To evaluate the contribution of mechanical and chemical factors to the overall degradation of the alloy, a mechanistic approach was adopted. The total material loss (Vtotal) was experimentally determined through dimensional measurements of the wear track using a profilometer. The chemical material loss (Vchem) was theoretically derived from the electrochemical current data generated during sliding, using Faraday’s law:
$v_{\text {ch em }}=\frac{M Q}{n F \rho}$ (4)
where, (M) is the atomic weight, (n) is the valence number of the metal, (F) is Faraday’s constant, (ρ) is the alloy density, Q the total charge generated during the friction process. Accordingly, the pure mechanical material loss (Vmech) was calculated as follows:
$V_{\text {mech }}=$ Vtotal - Vchem (5)
The wear track obtained in each specimen was evaluated using a scanning electron microscope (SEM).
3.1 Tribocorrosion results using electrochemical noise technique
Figure 1 illustrates the change in potential over time for Ti-13Zr-13Nb alloy under three different temperatures. The figure demonstrates a clear sensitivity to temperature variation. In the pre-sliding stage, the alloy at 5 ℃ recorded the most noble (less negative) values, reflecting a reduction in the rate of electrochemical reactions and a noticeable relative stability of the passive oxide layer due to the reduced ionic activity of the solution, whereas the 37 ℃ specimen stabilized at intermediate values representing the standard behavior of the alloy under physiological conditions. At the onset of sliding, a sharp and sudden drop in potential toward active values occurred in all specimens, which is attributed to the mechanical destruction of the passive layer and the exposure of the metal surface to the solution, potentially creating local potential differences between the exposed areas in contact with the solution and the protected regions. It is also observed that the negative shift reached its highest value at 60 ℃ (approximately −0.33 V), while the 37 ℃ specimen maintained relative stability at a potential close to −0.26 V, compared with 5 °C (approximately −0.24 V). This variation indicates that increasing temperature slows the repassivation rate and increases the anodic dissolution rate under the effect of mechanical wear. The curve at 60 ℃ also shows high potential fluctuations, indicating a state of repeated dynamic interaction between mechanical removal and the repassivation process. Upon stopping the sliding, all specimens exhibited an immediate repassivation response, with faster recovery and a greater tendency toward noble values at the lower temperature. This indicates that the cooled medium enhances the stability of the protective oxide layer formed on the surface of the Ti-13Zr-13Nb alloy. This is consistent with study [16], which supports the finite element analysis (FEA) results published using ANSYS, showing a significant increase in thermal stress with rising temperature, where the highest von Mises stress values were recorded at 70 ℃. This increase in stress may contribute to destabilizing the passive layer on the surface of titanium alloys, explaining the larger fluctuations and the relative decrease in OCP values recorded in the present study at elevated temperatures.

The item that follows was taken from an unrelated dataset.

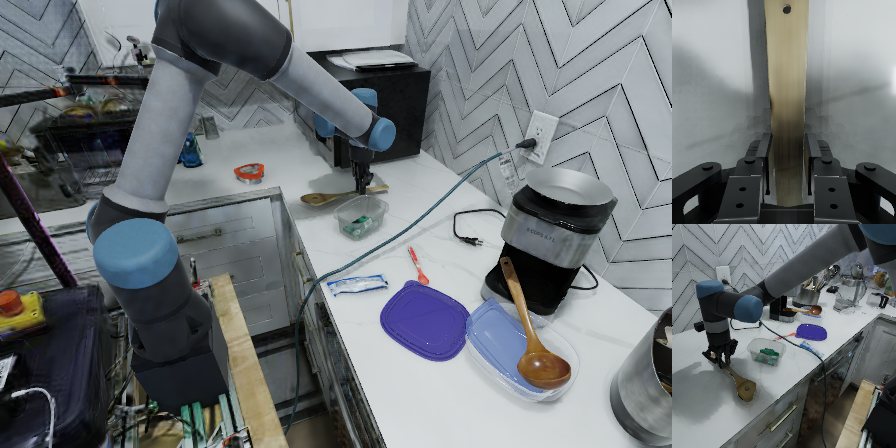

Figure 1. Potential as function of time for Ti-13Zr-13Nb alloy at three applied temperatures in artificial saliva
Figure 2 shows the EN current response of Ti-13Zr-13Nb alloy under three different temperatures. From the EN current density results, it is observed that the noise amplitude at 60 ℃ reached values approaching 100 µA/cm², which are high values indicating elevated localized electrochemical activity with increased corrosion concurrent with wear. The increase in temperature not only accelerated in kinetics, but also reduced the viscosity of the surrounding medium, thereby increasing the mass transport rate and the anodic reaction rate.
As for the behavior at 5 ℃, although it is chemically less active, the initial current spike indicates a different mechanical response of the passive oxide layer, as cooling often leads to a relative increase in oxide layer hardness, making it more susceptible to cracking under dynamic loading compared with its condition at body temperature (37 ℃). This explains why 37 ℃ recorded the lowest and most stable current, indicating that the Ti-13Zr-13Nb alloy exhibits the best biological and tribological performance under normal body temperature conditions and optimal stability.
The noticeable increase in electrochemical activity observed at 60 ℃ is consistent with the simulation results conducted in a previous study [16], which demonstrated that mechanical stresses (von Mises stress) reach their peak at elevated temperatures of 70 ℃, leading to weakening of oxide layer cohesion and accelerating its mechanical and chemical breakdown under sliding conditions.
Figure 3 shows the variation of the coefficient of friction (COF) with time for three Ti-13Zr-13Nb alloy specimens under the effect of three different temperatures. The COF behavior shows significant sensitivity to temperature variation, where body temperature (37 ℃) recorded the best (most stable) performance with values ranging between 0.28–0.40. This stability reflects a state of dynamic balance between removal and the rate of repassivation, and also indicates surface stability during sliding, which reduces surface roughness during sliding and maintains the regularity of the wear track.
Figure 2. Current as a function of time for Ti–13Nb–13Zr alloy at three applied temperatures in artificial saliva
Figure 3. COF for Ti–13Nb–13Zr alloy at three applied temperatures in artificial saliva
In contrast, 60 ℃ recorded the highest friction values (0.55–0.70) with sharp fluctuations. This is attributed to the reduced stability of the oxide layer and the increased electrochemical activity leading to corrosion concurrent with wear (tribocorrosion), where the accumulated wear products act as abrasive particles that increase the mechanical resistance to sliding and raise the COF values.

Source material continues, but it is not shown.